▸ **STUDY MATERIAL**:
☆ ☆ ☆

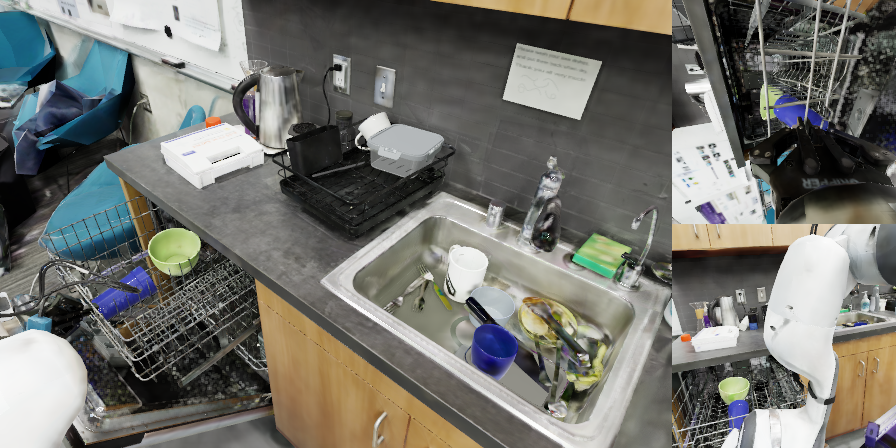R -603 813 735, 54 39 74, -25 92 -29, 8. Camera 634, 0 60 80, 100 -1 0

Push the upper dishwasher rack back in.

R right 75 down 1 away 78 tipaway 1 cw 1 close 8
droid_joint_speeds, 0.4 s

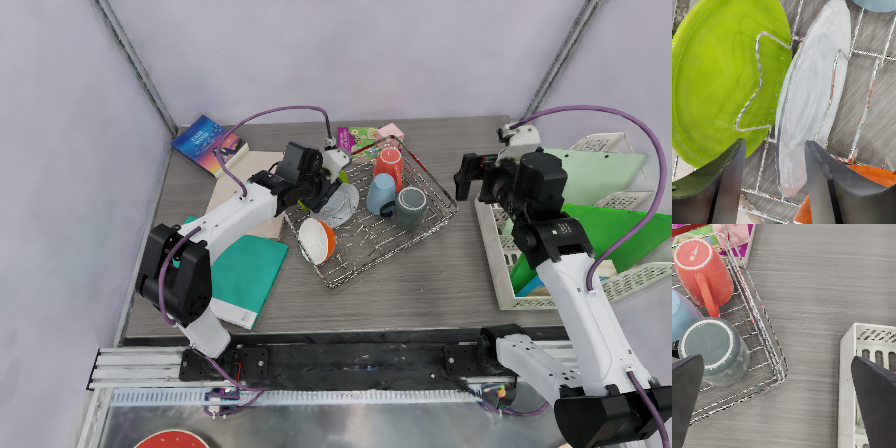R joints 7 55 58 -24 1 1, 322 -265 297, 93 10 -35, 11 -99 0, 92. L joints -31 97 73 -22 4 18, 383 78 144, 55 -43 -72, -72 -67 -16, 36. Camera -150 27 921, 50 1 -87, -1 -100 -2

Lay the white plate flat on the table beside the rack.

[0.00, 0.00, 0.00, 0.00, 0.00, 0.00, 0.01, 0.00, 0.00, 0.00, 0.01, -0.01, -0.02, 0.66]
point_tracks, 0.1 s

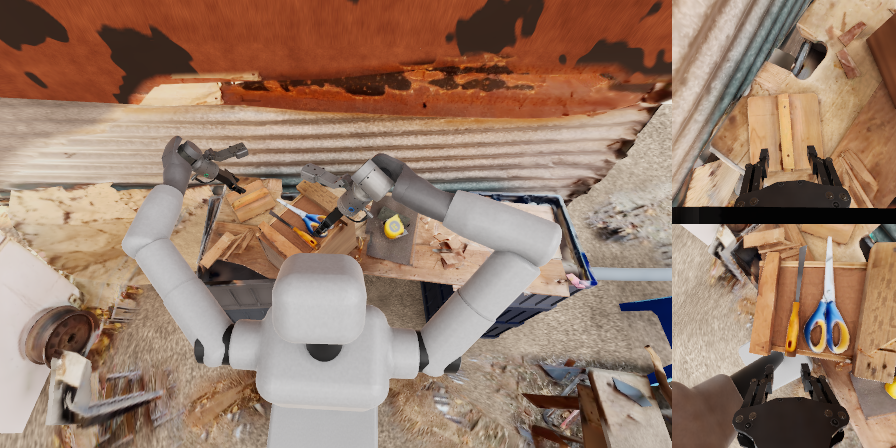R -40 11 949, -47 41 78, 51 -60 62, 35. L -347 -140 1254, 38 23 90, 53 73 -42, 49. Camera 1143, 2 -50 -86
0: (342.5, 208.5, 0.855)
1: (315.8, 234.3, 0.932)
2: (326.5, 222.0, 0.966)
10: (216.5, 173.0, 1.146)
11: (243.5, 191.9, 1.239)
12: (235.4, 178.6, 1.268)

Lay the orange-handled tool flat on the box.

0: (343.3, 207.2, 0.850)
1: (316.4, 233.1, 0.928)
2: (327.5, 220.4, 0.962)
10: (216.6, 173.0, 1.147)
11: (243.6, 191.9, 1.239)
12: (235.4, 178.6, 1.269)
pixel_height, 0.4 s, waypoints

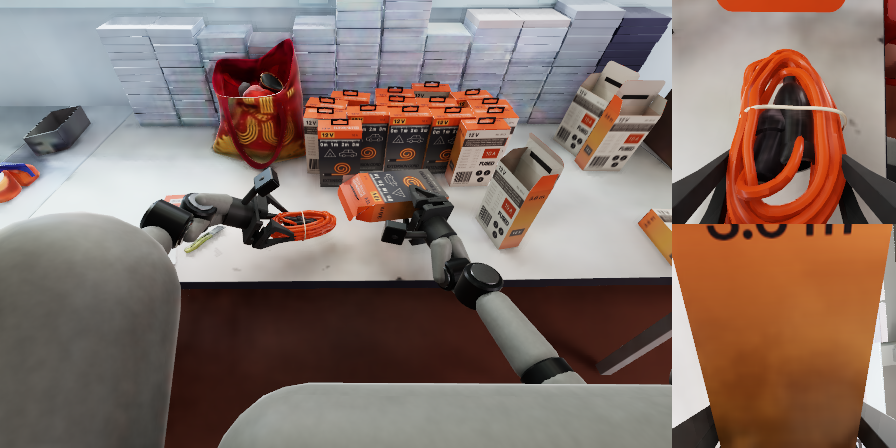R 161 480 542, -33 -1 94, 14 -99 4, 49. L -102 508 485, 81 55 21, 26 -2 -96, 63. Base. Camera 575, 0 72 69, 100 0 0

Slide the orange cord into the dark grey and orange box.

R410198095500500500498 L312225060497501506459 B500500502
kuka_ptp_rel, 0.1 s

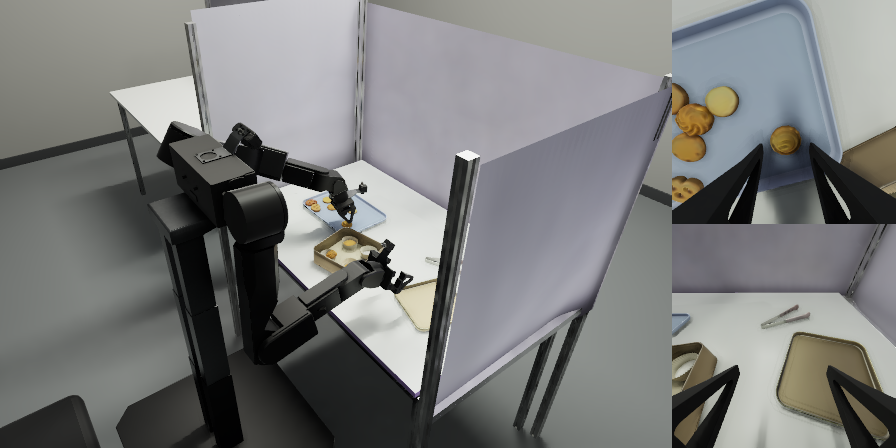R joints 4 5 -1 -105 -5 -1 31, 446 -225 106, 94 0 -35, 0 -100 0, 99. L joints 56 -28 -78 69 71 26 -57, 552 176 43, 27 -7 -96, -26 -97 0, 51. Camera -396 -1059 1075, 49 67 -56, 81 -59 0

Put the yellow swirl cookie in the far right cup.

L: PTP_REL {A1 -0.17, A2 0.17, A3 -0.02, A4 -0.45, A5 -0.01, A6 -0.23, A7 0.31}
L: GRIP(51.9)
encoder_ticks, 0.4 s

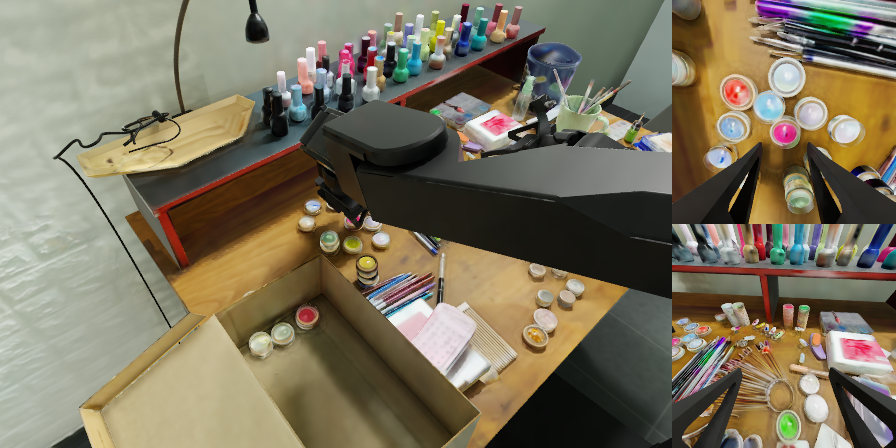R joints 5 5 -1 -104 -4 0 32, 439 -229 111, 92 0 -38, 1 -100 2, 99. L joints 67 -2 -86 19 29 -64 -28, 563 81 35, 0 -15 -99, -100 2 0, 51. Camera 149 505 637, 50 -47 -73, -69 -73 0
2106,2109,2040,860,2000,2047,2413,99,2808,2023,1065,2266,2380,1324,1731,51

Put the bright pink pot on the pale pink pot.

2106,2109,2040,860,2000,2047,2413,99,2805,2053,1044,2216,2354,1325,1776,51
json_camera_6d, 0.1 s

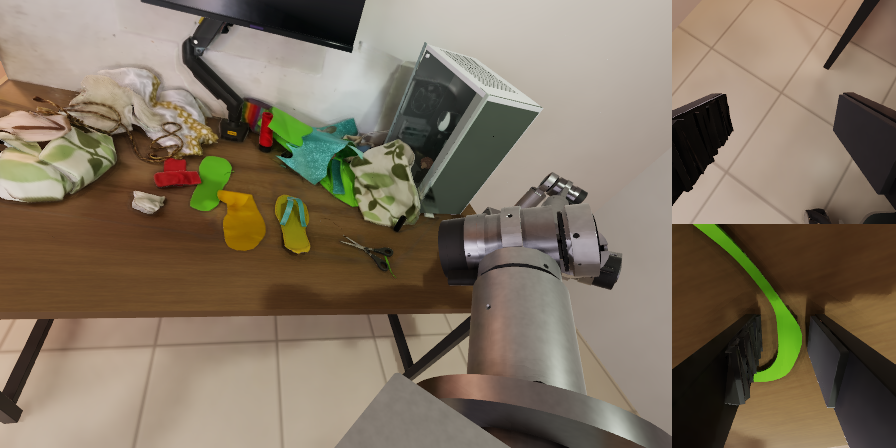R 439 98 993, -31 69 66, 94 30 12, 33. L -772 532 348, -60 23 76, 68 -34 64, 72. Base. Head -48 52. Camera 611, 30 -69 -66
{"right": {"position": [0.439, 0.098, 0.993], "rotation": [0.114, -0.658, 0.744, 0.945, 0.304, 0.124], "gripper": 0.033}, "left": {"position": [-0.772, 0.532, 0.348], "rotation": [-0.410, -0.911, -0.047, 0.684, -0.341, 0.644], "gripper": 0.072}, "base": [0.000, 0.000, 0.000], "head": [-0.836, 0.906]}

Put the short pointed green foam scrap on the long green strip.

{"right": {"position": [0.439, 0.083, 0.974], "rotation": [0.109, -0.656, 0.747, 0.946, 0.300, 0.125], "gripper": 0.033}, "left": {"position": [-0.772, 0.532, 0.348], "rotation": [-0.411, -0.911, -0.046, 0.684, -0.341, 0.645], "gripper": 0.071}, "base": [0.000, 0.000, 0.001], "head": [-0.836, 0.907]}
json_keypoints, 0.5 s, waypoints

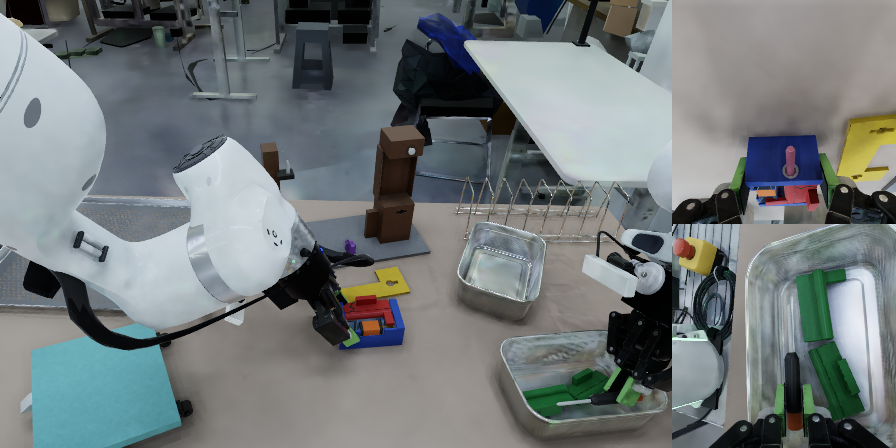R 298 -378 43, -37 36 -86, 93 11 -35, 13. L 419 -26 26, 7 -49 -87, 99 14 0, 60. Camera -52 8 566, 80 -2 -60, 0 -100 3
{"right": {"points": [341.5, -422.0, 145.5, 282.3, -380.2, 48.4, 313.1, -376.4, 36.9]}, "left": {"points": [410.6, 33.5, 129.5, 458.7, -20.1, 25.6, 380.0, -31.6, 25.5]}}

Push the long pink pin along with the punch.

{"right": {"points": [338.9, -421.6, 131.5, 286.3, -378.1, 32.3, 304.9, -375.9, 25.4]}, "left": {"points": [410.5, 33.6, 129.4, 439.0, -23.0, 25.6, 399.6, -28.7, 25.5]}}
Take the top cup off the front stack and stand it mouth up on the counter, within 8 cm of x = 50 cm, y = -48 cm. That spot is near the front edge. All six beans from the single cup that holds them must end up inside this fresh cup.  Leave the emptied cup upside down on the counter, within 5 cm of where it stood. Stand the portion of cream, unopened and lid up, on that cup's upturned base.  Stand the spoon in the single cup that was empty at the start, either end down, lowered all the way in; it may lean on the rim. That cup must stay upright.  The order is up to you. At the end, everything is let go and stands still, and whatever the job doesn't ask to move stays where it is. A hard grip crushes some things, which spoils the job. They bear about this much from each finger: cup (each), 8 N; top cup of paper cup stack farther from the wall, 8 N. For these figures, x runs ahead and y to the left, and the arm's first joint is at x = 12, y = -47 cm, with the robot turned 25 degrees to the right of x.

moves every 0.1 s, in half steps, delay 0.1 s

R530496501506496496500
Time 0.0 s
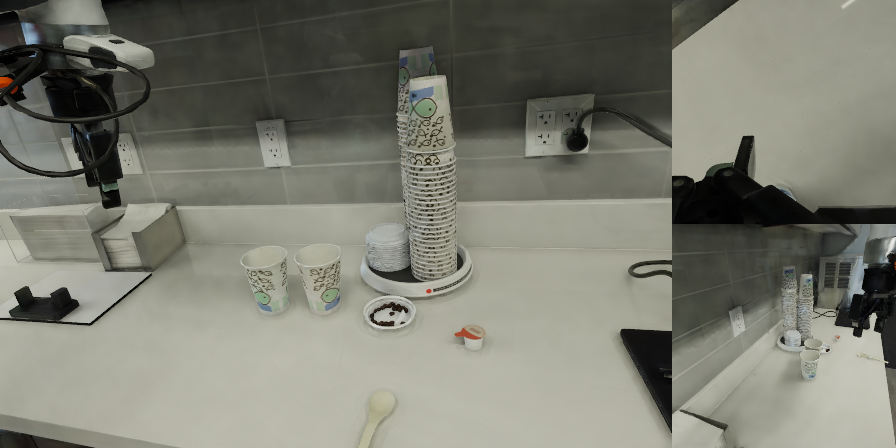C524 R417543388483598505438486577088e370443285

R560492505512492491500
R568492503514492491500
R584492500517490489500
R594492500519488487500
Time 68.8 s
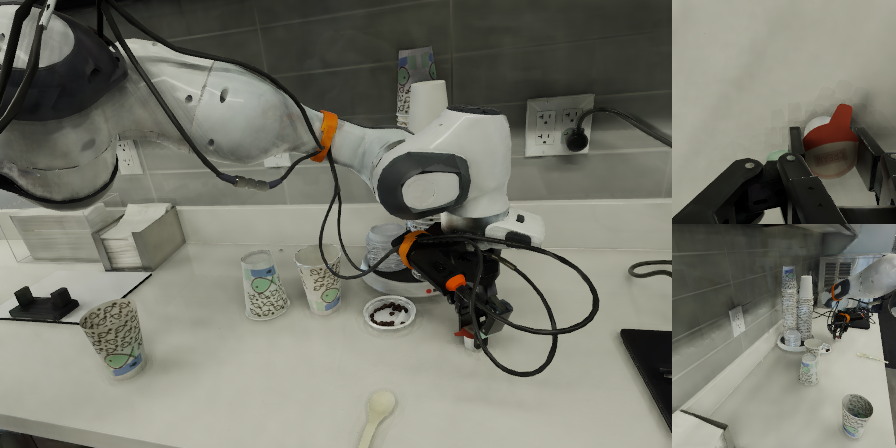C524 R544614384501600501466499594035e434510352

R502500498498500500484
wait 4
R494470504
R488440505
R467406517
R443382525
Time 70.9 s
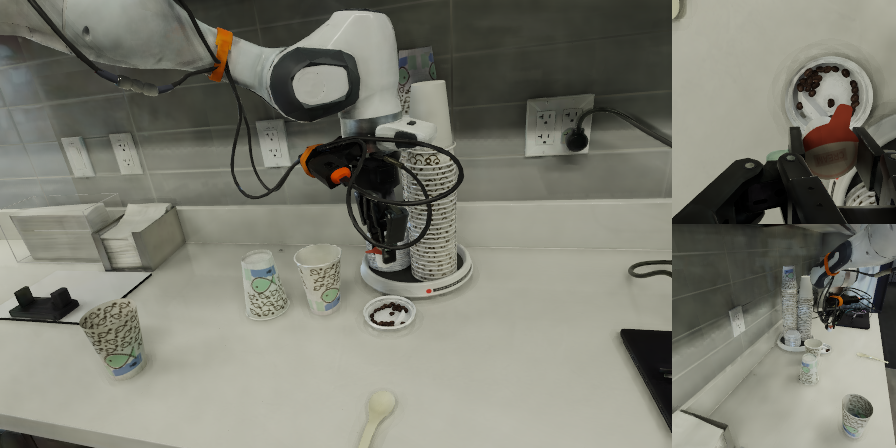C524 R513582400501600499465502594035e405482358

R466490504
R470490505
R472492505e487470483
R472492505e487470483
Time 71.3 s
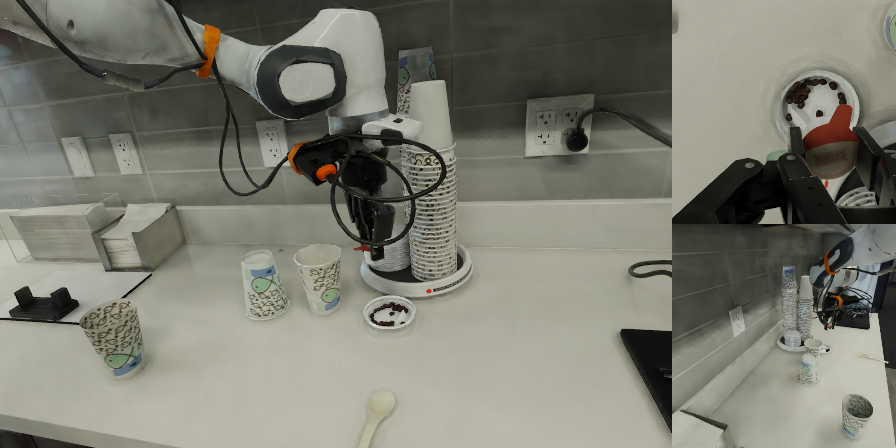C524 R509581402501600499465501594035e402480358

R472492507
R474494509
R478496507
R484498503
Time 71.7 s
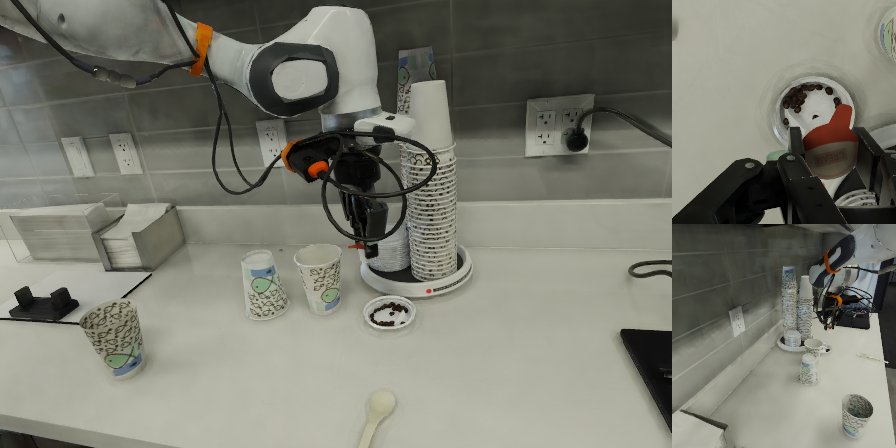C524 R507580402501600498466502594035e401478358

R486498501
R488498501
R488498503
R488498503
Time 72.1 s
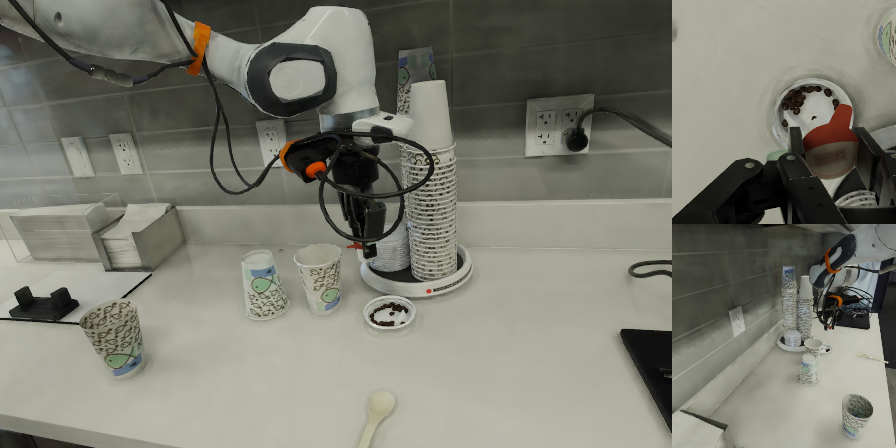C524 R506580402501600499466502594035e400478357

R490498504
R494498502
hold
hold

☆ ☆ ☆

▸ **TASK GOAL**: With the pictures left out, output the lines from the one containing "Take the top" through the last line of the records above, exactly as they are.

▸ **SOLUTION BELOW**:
Take the top cup off the front stack and stand it mouth up on the counter, within 8 cm of x = 50 cm, y = -48 cm. That spot is near the front edge. All six beans from the single cup that holds them must end up inside this fresh cup.  Leave the emptied cup upside down on the counter, within 5 cm of where it stood. Stand the portion of cream, unopened and lid up, on that cup's upturned base.  Stand the spoon in the single cup that was empty at the start, either end down, lowered all the way in; it may lean on the rim. That cup must stay upright.  The order is up to you. At the end, everything is let go and stands still, and whatever the job doesn't ask to move stays where it is. A hard grip crushes some things, which spoils the job. They bear about this much from each finger: cup (each), 8 N; top cup of paper cup stack farther from the wall, 8 N. For these figures, x runs ahead and y to the left, and the arm's first joint is at x = 12, y = -47 cm, with the robot turned 25 degrees to the right of x.

moves every 0.1 s, in half steps, delay 0.1 s

R530496501506496496500
Time 0.0 s
C524 R417543388483598505438486577088e370443285

R560492505512492491500
R568492503514492491500
R584492500517490489500
R594492500519488487500
Time 68.8 s
C524 R544614384501600501466499594035e434510352

R502500498498500500484
wait 4
R494470504
R488440505
R467406517
R443382525
Time 70.9 s
C524 R513582400501600499465502594035e405482358

R466490504
R470490505
R472492505e487470483
R472492505e487470483
Time 71.3 s
C524 R509581402501600499465501594035e402480358

R472492507
R474494509
R478496507
R484498503
Time 71.7 s
C524 R507580402501600498466502594035e401478358

R486498501
R488498501
R488498503
R488498503
Time 72.1 s
C524 R506580402501600499466502594035e400478357

R490498504
R494498502
hold
hold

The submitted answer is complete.